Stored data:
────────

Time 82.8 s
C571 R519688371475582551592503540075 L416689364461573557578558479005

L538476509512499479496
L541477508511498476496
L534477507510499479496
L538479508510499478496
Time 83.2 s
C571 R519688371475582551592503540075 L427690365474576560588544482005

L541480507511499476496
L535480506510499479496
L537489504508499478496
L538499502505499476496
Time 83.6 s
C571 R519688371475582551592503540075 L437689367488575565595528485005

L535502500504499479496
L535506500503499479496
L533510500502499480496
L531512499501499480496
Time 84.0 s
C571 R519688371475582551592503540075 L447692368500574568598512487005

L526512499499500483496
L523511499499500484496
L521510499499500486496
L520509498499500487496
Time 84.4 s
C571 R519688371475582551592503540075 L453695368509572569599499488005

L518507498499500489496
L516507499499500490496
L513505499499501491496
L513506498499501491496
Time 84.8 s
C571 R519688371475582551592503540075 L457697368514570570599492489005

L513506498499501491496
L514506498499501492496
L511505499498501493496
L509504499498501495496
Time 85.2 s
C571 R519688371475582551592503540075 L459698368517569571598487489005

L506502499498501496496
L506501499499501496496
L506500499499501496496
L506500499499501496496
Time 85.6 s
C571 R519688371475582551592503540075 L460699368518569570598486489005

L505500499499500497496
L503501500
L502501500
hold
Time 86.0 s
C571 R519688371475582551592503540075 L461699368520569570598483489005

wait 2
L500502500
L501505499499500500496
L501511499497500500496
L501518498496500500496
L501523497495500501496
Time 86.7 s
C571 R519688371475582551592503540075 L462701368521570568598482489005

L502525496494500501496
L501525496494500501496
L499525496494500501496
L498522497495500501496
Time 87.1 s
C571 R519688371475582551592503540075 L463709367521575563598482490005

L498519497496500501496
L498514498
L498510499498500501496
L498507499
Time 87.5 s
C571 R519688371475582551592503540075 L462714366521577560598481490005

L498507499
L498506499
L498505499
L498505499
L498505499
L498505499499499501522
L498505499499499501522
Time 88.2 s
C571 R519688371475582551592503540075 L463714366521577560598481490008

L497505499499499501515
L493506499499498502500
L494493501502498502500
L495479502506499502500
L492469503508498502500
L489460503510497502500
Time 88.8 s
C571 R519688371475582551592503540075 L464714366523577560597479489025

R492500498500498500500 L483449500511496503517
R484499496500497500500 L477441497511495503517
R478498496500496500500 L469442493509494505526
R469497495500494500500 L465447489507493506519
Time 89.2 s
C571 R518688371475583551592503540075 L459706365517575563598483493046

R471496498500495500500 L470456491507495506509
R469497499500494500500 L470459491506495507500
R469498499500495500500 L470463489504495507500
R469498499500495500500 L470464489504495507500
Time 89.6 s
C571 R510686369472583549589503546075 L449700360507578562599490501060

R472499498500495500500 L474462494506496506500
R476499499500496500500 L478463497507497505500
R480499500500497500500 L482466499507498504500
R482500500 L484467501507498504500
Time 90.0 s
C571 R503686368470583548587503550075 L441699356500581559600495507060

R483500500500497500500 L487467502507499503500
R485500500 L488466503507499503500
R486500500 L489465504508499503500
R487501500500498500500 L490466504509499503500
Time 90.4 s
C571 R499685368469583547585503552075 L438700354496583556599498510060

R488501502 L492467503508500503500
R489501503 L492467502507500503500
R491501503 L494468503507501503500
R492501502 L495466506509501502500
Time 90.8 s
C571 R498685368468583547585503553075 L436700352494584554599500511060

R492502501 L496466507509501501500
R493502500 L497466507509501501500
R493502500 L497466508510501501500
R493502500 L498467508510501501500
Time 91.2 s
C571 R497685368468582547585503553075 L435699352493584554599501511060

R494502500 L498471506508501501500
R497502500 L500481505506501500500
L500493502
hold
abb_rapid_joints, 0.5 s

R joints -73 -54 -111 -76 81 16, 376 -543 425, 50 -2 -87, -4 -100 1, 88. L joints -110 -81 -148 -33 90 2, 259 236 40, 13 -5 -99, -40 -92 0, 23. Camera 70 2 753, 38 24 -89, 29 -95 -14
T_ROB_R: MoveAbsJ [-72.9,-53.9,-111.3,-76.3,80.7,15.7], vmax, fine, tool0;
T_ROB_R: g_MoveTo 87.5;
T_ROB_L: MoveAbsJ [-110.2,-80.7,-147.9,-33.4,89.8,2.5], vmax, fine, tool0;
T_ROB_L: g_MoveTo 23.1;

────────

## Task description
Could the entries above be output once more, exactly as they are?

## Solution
Time 82.8 s
C571 R519688371475582551592503540075 L416689364461573557578558479005

L538476509512499479496
L541477508511498476496
L534477507510499479496
L538479508510499478496
Time 83.2 s
C571 R519688371475582551592503540075 L427690365474576560588544482005

L541480507511499476496
L535480506510499479496
L537489504508499478496
L538499502505499476496
Time 83.6 s
C571 R519688371475582551592503540075 L437689367488575565595528485005

L535502500504499479496
L535506500503499479496
L533510500502499480496
L531512499501499480496
Time 84.0 s
C571 R519688371475582551592503540075 L447692368500574568598512487005

L526512499499500483496
L523511499499500484496
L521510499499500486496
L520509498499500487496
Time 84.4 s
C571 R519688371475582551592503540075 L453695368509572569599499488005

L518507498499500489496
L516507499499500490496
L513505499499501491496
L513506498499501491496
Time 84.8 s
C571 R519688371475582551592503540075 L457697368514570570599492489005

L513506498499501491496
L514506498499501492496
L511505499498501493496
L509504499498501495496
Time 85.2 s
C571 R519688371475582551592503540075 L459698368517569571598487489005

L506502499498501496496
L506501499499501496496
L506500499499501496496
L506500499499501496496
Time 85.6 s
C571 R519688371475582551592503540075 L460699368518569570598486489005

L505500499499500497496
L503501500
L502501500
hold
Time 86.0 s
C571 R519688371475582551592503540075 L461699368520569570598483489005

wait 2
L500502500
L501505499499500500496
L501511499497500500496
L501518498496500500496
L501523497495500501496
Time 86.7 s
C571 R519688371475582551592503540075 L462701368521570568598482489005

L502525496494500501496
L501525496494500501496
L499525496494500501496
L498522497495500501496
Time 87.1 s
C571 R519688371475582551592503540075 L463709367521575563598482490005

L498519497496500501496
L498514498
L498510499498500501496
L498507499
Time 87.5 s
C571 R519688371475582551592503540075 L462714366521577560598481490005

L498507499
L498506499
L498505499
L498505499
L498505499
L498505499499499501522
L498505499499499501522
Time 88.2 s
C571 R519688371475582551592503540075 L463714366521577560598481490008

L497505499499499501515
L493506499499498502500
L494493501502498502500
L495479502506499502500
L492469503508498502500
L489460503510497502500
Time 88.8 s
C571 R519688371475582551592503540075 L464714366523577560597479489025

R492500498500498500500 L483449500511496503517
R484499496500497500500 L477441497511495503517
R478498496500496500500 L469442493509494505526
R469497495500494500500 L465447489507493506519
Time 89.2 s
C571 R518688371475583551592503540075 L459706365517575563598483493046

R471496498500495500500 L470456491507495506509
R469497499500494500500 L470459491506495507500
R469498499500495500500 L470463489504495507500
R469498499500495500500 L470464489504495507500
Time 89.6 s
C571 R510686369472583549589503546075 L449700360507578562599490501060

R472499498500495500500 L474462494506496506500
R476499499500496500500 L478463497507497505500
R480499500500497500500 L482466499507498504500
R482500500 L484467501507498504500
Time 90.0 s
C571 R503686368470583548587503550075 L441699356500581559600495507060

R483500500500497500500 L487467502507499503500
R485500500 L488466503507499503500
R486500500 L489465504508499503500
R487501500500498500500 L490466504509499503500
Time 90.4 s
C571 R499685368469583547585503552075 L438700354496583556599498510060

R488501502 L492467503508500503500
R489501503 L492467502507500503500
R491501503 L494468503507501503500
R492501502 L495466506509501502500
Time 90.8 s
C571 R498685368468583547585503553075 L436700352494584554599500511060

R492502501 L496466507509501501500
R493502500 L497466507509501501500
R493502500 L497466508510501501500
R493502500 L498467508510501501500
Time 91.2 s
C571 R497685368468582547585503553075 L435699352493584554599501511060

R494502500 L498471506508501501500
R497502500 L500481505506501500500
L500493502
hold
abb_rapid_joints, 0.5 s

R joints -73 -54 -111 -76 81 16, 376 -543 425, 50 -2 -87, -4 -100 1, 88. L joints -110 -81 -148 -33 90 2, 259 236 40, 13 -5 -99, -40 -92 0, 23. Camera 70 2 753, 38 24 -89, 29 -95 -14
T_ROB_R: MoveAbsJ [-72.9,-53.9,-111.3,-76.3,80.7,15.7], vmax, fine, tool0;
T_ROB_R: g_MoveTo 87.5;
T_ROB_L: MoveAbsJ [-110.2,-80.7,-147.9,-33.4,89.8,2.5], vmax, fine, tool0;
T_ROB_L: g_MoveTo 23.1;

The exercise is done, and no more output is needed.